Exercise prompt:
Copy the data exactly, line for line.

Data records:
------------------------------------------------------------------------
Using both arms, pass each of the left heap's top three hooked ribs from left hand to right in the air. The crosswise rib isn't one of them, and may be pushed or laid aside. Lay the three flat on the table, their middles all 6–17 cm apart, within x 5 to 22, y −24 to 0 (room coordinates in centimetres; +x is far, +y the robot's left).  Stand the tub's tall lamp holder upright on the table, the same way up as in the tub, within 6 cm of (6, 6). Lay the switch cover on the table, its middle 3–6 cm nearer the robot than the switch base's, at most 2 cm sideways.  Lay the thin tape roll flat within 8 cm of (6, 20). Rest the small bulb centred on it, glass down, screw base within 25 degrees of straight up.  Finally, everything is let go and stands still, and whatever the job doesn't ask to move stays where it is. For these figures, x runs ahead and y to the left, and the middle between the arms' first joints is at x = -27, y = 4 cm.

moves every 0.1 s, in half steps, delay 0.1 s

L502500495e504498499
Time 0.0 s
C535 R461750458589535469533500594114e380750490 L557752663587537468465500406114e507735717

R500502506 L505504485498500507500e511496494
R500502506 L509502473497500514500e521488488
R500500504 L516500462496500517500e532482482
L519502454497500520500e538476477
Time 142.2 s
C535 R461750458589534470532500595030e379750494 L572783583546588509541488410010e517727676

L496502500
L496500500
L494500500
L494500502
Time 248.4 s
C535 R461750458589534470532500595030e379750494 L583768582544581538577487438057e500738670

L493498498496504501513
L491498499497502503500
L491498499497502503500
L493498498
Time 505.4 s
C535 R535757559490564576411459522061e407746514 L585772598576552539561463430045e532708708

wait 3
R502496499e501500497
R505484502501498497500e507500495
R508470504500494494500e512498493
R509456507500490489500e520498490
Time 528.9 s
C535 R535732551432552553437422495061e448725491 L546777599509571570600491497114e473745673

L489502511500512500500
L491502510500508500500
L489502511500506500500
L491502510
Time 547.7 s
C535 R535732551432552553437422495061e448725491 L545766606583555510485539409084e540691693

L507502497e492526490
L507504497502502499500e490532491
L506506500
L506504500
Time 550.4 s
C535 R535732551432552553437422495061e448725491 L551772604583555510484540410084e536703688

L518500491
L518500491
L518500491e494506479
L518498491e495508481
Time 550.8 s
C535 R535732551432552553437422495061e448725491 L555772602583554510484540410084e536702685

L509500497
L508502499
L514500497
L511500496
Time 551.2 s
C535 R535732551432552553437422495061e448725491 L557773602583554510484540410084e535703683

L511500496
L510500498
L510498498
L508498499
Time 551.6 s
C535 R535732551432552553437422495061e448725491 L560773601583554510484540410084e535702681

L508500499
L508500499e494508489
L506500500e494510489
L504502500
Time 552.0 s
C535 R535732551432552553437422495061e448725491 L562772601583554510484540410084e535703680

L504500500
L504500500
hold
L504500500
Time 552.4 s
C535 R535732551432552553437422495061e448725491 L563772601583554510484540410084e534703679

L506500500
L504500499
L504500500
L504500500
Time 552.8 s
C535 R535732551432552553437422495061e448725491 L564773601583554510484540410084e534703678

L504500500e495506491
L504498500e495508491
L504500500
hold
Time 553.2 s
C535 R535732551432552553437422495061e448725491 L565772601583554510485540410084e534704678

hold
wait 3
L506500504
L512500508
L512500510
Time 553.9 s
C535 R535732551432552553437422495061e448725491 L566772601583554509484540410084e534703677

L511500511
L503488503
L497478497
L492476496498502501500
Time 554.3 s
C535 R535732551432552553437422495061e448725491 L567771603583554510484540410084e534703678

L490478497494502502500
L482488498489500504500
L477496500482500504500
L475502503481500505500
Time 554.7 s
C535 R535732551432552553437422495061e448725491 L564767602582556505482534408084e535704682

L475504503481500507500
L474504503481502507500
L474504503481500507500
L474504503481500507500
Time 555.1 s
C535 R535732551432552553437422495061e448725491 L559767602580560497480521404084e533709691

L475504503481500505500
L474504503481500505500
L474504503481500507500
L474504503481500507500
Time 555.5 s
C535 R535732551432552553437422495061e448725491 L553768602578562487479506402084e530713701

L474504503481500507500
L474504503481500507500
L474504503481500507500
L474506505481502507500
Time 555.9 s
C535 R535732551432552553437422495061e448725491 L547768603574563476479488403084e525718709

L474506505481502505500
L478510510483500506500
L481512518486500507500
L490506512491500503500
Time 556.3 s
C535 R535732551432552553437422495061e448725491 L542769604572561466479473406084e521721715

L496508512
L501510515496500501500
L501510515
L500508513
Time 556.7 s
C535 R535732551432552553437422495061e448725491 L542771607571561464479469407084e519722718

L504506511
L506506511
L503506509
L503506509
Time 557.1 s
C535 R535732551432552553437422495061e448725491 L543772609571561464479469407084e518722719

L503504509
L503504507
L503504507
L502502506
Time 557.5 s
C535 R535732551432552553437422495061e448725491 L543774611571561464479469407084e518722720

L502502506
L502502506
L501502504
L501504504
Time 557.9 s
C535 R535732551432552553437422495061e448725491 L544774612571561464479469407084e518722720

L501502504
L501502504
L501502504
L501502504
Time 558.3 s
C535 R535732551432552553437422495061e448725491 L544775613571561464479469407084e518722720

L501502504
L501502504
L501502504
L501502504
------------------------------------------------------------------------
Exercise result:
Using both arms, pass each of the left heap's top three hooked ribs from left hand to right in the air. The crosswise rib isn't one of them, and may be pushed or laid aside. Lay the three flat on the table, their middles all 6–17 cm apart, within x 5 to 22, y −24 to 0 (room coordinates in centimetres; +x is far, +y the robot's left).  Stand the tub's tall lamp holder upright on the table, the same way up as in the tub, within 6 cm of (6, 6). Lay the switch cover on the table, its middle 3–6 cm nearer the robot than the switch base's, at most 2 cm sideways.  Lay the thin tape roll flat within 8 cm of (6, 20). Rest the small bulb centred on it, glass down, screw base within 25 degrees of straight up.  Finally, everything is let go and stands still, and whatever the job doesn't ask to move stays where it is. For these figures, x runs ahead and y to the left, and the middle between the arms' first joints is at x = -27, y = 4 cm.

moves every 0.1 s, in half steps, delay 0.1 s

L502500495e504498499
Time 0.0 s
C535 R461750458589535469533500594114e380750490 L557752663587537468465500406114e507735717

R500502506 L505504485498500507500e511496494
R500502506 L509502473497500514500e521488488
R500500504 L516500462496500517500e532482482
L519502454497500520500e538476477
Time 142.2 s
C535 R461750458589534470532500595030e379750494 L572783583546588509541488410010e517727676

L496502500
L496500500
L494500500
L494500502
Time 248.4 s
C535 R461750458589534470532500595030e379750494 L583768582544581538577487438057e500738670

L493498498496504501513
L491498499497502503500
L491498499497502503500
L493498498
Time 505.4 s
C535 R535757559490564576411459522061e407746514 L585772598576552539561463430045e532708708

wait 3
R502496499e501500497
R505484502501498497500e507500495
R508470504500494494500e512498493
R509456507500490489500e520498490
Time 528.9 s
C535 R535732551432552553437422495061e448725491 L546777599509571570600491497114e473745673

L489502511500512500500
L491502510500508500500
L489502511500506500500
L491502510
Time 547.7 s
C535 R535732551432552553437422495061e448725491 L545766606583555510485539409084e540691693

L507502497e492526490
L507504497502502499500e490532491
L506506500
L506504500
Time 550.4 s
C535 R535732551432552553437422495061e448725491 L551772604583555510484540410084e536703688

L518500491
L518500491
L518500491e494506479
L518498491e495508481
Time 550.8 s
C535 R535732551432552553437422495061e448725491 L555772602583554510484540410084e536702685

L509500497
L508502499
L514500497
L511500496
Time 551.2 s
C535 R535732551432552553437422495061e448725491 L557773602583554510484540410084e535703683

L511500496
L510500498
L510498498
L508498499
Time 551.6 s
C535 R535732551432552553437422495061e448725491 L560773601583554510484540410084e535702681

L508500499
L508500499e494508489
L506500500e494510489
L504502500
Time 552.0 s
C535 R535732551432552553437422495061e448725491 L562772601583554510484540410084e535703680

L504500500
L504500500
hold
L504500500
Time 552.4 s
C535 R535732551432552553437422495061e448725491 L563772601583554510484540410084e534703679

L506500500
L504500499
L504500500
L504500500
Time 552.8 s
C535 R535732551432552553437422495061e448725491 L564773601583554510484540410084e534703678

L504500500e495506491
L504498500e495508491
L504500500
hold
Time 553.2 s
C535 R535732551432552553437422495061e448725491 L565772601583554510485540410084e534704678

hold
wait 3
L506500504
L512500508
L512500510
Time 553.9 s
C535 R535732551432552553437422495061e448725491 L566772601583554509484540410084e534703677

L511500511
L503488503
L497478497
L492476496498502501500
Time 554.3 s
C535 R535732551432552553437422495061e448725491 L567771603583554510484540410084e534703678

L490478497494502502500
L482488498489500504500
L477496500482500504500
L475502503481500505500
Time 554.7 s
C535 R535732551432552553437422495061e448725491 L564767602582556505482534408084e535704682

L475504503481500507500
L474504503481502507500
L474504503481500507500
L474504503481500507500
Time 555.1 s
C535 R535732551432552553437422495061e448725491 L559767602580560497480521404084e533709691

L475504503481500505500
L474504503481500505500
L474504503481500507500
L474504503481500507500
Time 555.5 s
C535 R535732551432552553437422495061e448725491 L553768602578562487479506402084e530713701

L474504503481500507500
L474504503481500507500
L474504503481500507500
L474506505481502507500
Time 555.9 s
C535 R535732551432552553437422495061e448725491 L547768603574563476479488403084e525718709

L474506505481502505500
L478510510483500506500
L481512518486500507500
L490506512491500503500
Time 556.3 s
C535 R535732551432552553437422495061e448725491 L542769604572561466479473406084e521721715

L496508512
L501510515496500501500
L501510515
L500508513
Time 556.7 s
C535 R535732551432552553437422495061e448725491 L542771607571561464479469407084e519722718

L504506511
L506506511
L503506509
L503506509
Time 557.1 s
C535 R535732551432552553437422495061e448725491 L543772609571561464479469407084e518722719

L503504509
L503504507
L503504507
L502502506
Time 557.5 s
C535 R535732551432552553437422495061e448725491 L543774611571561464479469407084e518722720

L502502506
L502502506
L501502504
L501504504
Time 557.9 s
C535 R535732551432552553437422495061e448725491 L544774612571561464479469407084e518722720

L501502504
L501502504
L501502504
L501502504
Time 558.3 s
C535 R535732551432552553437422495061e448725491 L544775613571561464479469407084e518722720

L501502504
L501502504
L501502504
L501502504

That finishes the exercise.